What's Good About an Earthquake?
This post is in no way intended to trivialize the incredible suffering which has been experienced by victims of the Japan earthquake and tsunami and their families. My family and I were living in Simi Valley, CA when the 6+ Northridge quake hit in 1994. The damage was nothing like what just happened in Japan, but it was substantial enough that empathy comes easily.
On the other hand, there are few things so bad that some good can't come of them. The positive side of tragedies such as this must not go unnoticed.
First, the easy and obvious: In the midst of great difficulty people discover resources - of courage, emotional strength, compassion and charity - that they otherwise would never have seen in themselves. No great insight there.
Perhaps more profound is the fact that intense troubles compel most people to rethink their priorities, and in so doing we discover how really insignificant our differences are compared to our common, intensely human needs.

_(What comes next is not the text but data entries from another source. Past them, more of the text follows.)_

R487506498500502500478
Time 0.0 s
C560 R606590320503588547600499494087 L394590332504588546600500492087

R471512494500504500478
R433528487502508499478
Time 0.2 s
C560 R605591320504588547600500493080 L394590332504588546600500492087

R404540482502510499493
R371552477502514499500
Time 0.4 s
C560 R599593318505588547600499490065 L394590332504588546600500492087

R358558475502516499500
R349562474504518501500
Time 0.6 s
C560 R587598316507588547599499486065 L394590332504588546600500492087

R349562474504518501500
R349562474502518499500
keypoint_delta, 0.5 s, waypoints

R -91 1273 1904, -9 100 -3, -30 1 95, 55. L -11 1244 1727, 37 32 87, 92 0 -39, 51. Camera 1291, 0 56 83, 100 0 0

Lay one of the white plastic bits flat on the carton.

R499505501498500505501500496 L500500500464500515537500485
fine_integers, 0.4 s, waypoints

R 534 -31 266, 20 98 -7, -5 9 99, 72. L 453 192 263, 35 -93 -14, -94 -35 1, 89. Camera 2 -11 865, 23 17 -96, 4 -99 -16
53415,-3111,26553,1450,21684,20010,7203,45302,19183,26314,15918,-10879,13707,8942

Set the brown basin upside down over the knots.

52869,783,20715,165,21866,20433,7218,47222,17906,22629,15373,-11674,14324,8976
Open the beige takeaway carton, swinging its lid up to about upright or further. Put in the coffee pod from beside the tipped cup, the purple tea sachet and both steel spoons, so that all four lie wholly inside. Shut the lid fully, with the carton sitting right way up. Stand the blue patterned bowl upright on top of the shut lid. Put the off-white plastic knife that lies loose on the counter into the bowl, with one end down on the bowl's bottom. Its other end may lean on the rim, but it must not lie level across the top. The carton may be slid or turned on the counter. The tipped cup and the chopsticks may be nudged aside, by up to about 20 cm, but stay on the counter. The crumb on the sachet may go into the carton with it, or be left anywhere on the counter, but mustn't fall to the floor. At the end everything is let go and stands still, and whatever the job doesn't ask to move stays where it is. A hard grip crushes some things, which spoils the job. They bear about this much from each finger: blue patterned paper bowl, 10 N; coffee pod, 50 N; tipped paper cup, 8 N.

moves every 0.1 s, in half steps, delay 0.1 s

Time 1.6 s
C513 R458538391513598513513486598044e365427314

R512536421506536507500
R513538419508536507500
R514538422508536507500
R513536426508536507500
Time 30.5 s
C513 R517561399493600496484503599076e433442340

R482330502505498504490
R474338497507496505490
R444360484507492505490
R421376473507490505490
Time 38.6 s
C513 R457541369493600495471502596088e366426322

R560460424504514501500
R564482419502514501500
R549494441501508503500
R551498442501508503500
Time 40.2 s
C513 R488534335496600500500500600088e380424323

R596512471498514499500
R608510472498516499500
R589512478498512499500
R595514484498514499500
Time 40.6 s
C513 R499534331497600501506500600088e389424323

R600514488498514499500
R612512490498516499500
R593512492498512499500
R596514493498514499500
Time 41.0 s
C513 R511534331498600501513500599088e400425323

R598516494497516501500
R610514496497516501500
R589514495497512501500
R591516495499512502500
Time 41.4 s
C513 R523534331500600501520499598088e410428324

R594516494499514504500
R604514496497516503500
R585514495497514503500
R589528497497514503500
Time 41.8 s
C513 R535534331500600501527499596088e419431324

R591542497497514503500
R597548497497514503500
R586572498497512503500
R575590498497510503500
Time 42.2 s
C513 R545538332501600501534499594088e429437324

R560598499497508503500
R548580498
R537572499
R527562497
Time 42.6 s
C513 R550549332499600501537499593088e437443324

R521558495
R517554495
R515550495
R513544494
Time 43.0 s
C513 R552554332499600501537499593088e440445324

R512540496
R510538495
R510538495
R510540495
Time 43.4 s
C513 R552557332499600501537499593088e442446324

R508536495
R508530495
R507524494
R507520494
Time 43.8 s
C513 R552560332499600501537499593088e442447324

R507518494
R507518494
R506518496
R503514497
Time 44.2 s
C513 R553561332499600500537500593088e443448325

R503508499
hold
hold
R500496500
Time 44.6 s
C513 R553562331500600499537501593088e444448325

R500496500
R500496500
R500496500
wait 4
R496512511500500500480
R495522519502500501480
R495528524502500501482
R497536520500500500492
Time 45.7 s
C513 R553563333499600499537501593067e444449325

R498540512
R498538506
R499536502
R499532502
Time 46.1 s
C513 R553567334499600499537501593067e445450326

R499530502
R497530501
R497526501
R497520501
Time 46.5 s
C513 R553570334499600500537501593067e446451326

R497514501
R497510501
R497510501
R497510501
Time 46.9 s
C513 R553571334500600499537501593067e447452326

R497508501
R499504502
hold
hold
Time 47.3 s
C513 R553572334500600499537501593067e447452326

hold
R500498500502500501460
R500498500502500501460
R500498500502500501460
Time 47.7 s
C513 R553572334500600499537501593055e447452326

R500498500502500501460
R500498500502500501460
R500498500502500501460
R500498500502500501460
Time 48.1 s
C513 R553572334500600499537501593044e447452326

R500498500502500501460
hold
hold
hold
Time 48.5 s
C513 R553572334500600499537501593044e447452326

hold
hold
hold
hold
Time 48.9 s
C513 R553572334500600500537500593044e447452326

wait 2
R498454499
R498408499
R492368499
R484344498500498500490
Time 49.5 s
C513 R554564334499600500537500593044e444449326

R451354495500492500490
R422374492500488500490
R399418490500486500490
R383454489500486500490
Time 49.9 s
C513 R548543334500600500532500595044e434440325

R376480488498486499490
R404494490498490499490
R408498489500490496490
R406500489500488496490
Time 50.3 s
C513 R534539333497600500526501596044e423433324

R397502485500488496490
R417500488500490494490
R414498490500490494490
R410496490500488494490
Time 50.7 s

I will never forget something wonderful that the Northridge quake brought to our neighborhood. In a matter of minutes, several dozen of us were huddling together in our bedclothes in the middle of our tiny street, as far as possible from anything that might fall down. At that moment, there were no conservatives or liberals, no dogmatic humanists or fundamentalists, no divisions according to skin color. Even the common little antagonisms that sometimes exist between neighbors were completely gone. Instead, there were just real people finally expressing what really lies almost always beneath all of our posing and posturing: childlike dismay.
The word humility, like the word lust, is used too often in conservative churches and not enough everywhere else. But as painful as it may seem, it is downright healthy to have the earth shake under our feet, thus reminding us that most of what we depend on for a sense of well-being is makeshift and temporary at best.